DEATH OF THE ABBE GREGOIRE

EXAMINER, 5 JUNE, 1831, P. 360

In this, Mill’s first obituary notice, he memorializes Henri, abbé Grégoire (1750-1831), a leading radical and former politician. The Archbishop of Paris, Quélen, having refused him the last rites unless he agreed to renounce his oath to the civil constitution, they were performed without the renunciation by abbé Marie Nicolas Sylvestre Guillon (1760-1847), a priest, writer, and practitioner of medicine during the Revolution. At first no church was permitted to receive his body, but eventually he was buried, to the accompaniment of fiery speeches, in the cemetery of Montparnasse. These unheaded paragraphs are described in Mill’s bibliography as “An obituary notice of the abbé Grégoire in the Examiner of 5th June 1831, included in the summary of French news” (MacMinn, p. 16); in the Somerville College set they are similarly listed (without the “An”) and enclosed in square brackets.

the celebrated abbé grégoire has recently died, after an illness of some length, and in extreme old age. The Archbishop of Paris refused to authorize the sacraments to be administered to him, or the funeral service to be performed, considering him as a schismatic, who had not made his peace with the Church. Clergymen, however, were found to perform these offices, in spite of the Archbishop. His schism consisted in having conformed to the ecclesiastical establishment of the Constituent Assembly, and having accepted the office of a Constitutional Bishop. M. Grégoire never renounced the Roman Catholic faith, but adhered to it openly throughout the reign of Terror, either from conviction, or because he scorned submission to an odious tyranny. Few characters have been the subject of greater calumny; none ever were more highly respected by all to whom they were really known. In 1819, the estimation in which his country held him was evinced in his being returned to the Chamber of Deputies, without any solicitation on his part, by the department of the Isère.
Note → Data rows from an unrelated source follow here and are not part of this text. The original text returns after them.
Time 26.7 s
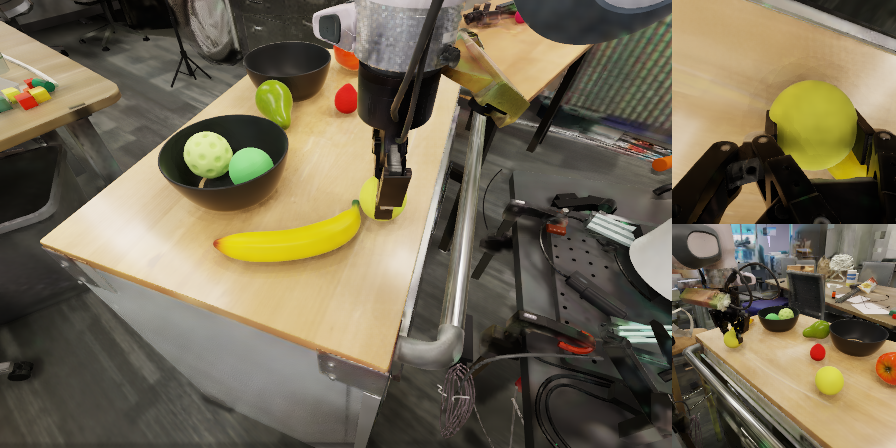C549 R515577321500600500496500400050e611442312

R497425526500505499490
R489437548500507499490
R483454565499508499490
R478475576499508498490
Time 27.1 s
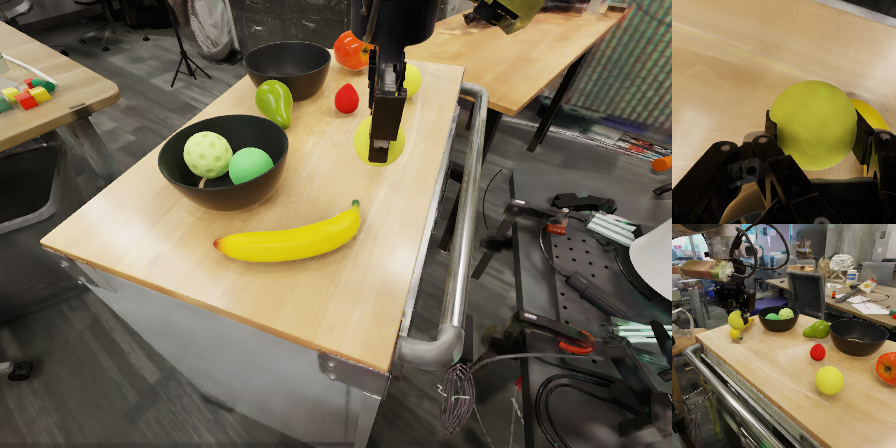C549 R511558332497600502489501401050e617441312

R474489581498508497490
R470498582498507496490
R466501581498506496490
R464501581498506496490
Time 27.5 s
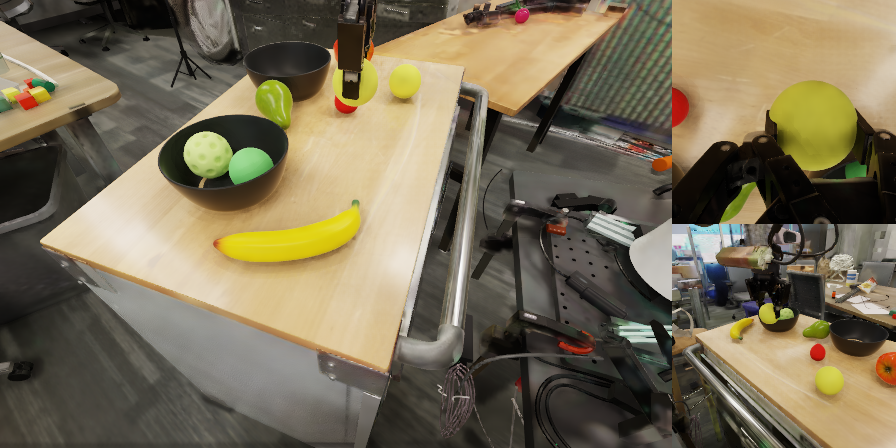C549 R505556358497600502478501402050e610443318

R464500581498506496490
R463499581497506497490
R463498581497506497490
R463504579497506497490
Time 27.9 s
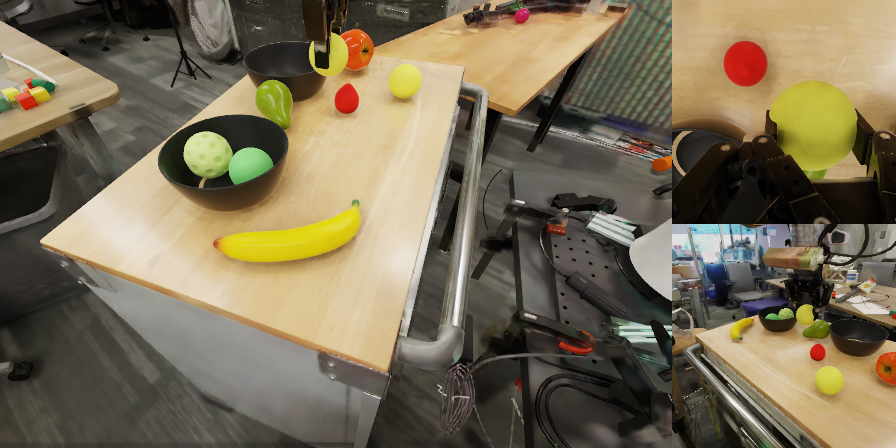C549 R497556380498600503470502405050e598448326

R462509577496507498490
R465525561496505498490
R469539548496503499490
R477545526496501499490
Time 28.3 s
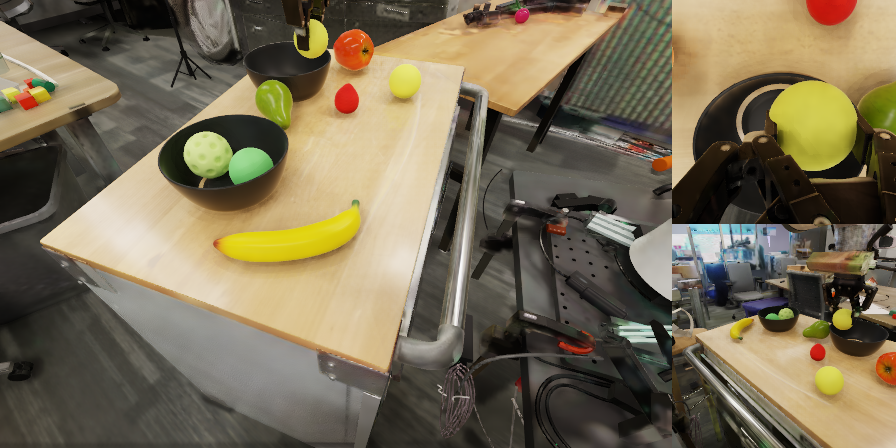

This provoked a furious debate on the meeting of the Chamber; and his election was finally pronounced void, on a point of form.

M. Grégoire was a Member of the Convention when Louis XVI was tried.1 Being absent on deputation, he forwarded his vote in writing; it was for a verdict of guilty, but against capital punishment: and he persuaded three colleagues, who were joined with him in the same mission, to do the like.2 He was, and remained to the last, a firm Republican; and was one of the first persons in France (along with Brissot,3 and others) who made any public exertions for the mitigation and final extinction of Negro slavery.

[1 ]Louis XVI (1754-93) was tried and executed in January 1793.

[2 ]Grégoire’s colleagues were Marie Jean Hérault de Séchelles (1760-94), Grégoire Marie Jagot (1751-1838), and EdouardThomas Simon (1740-1818).

[3 ]Jean Pierre Brissot (called de Warville) (1754-93), lawyer and radical reformer, was one of the founders in 1788 of the Société des Amis des Noirs.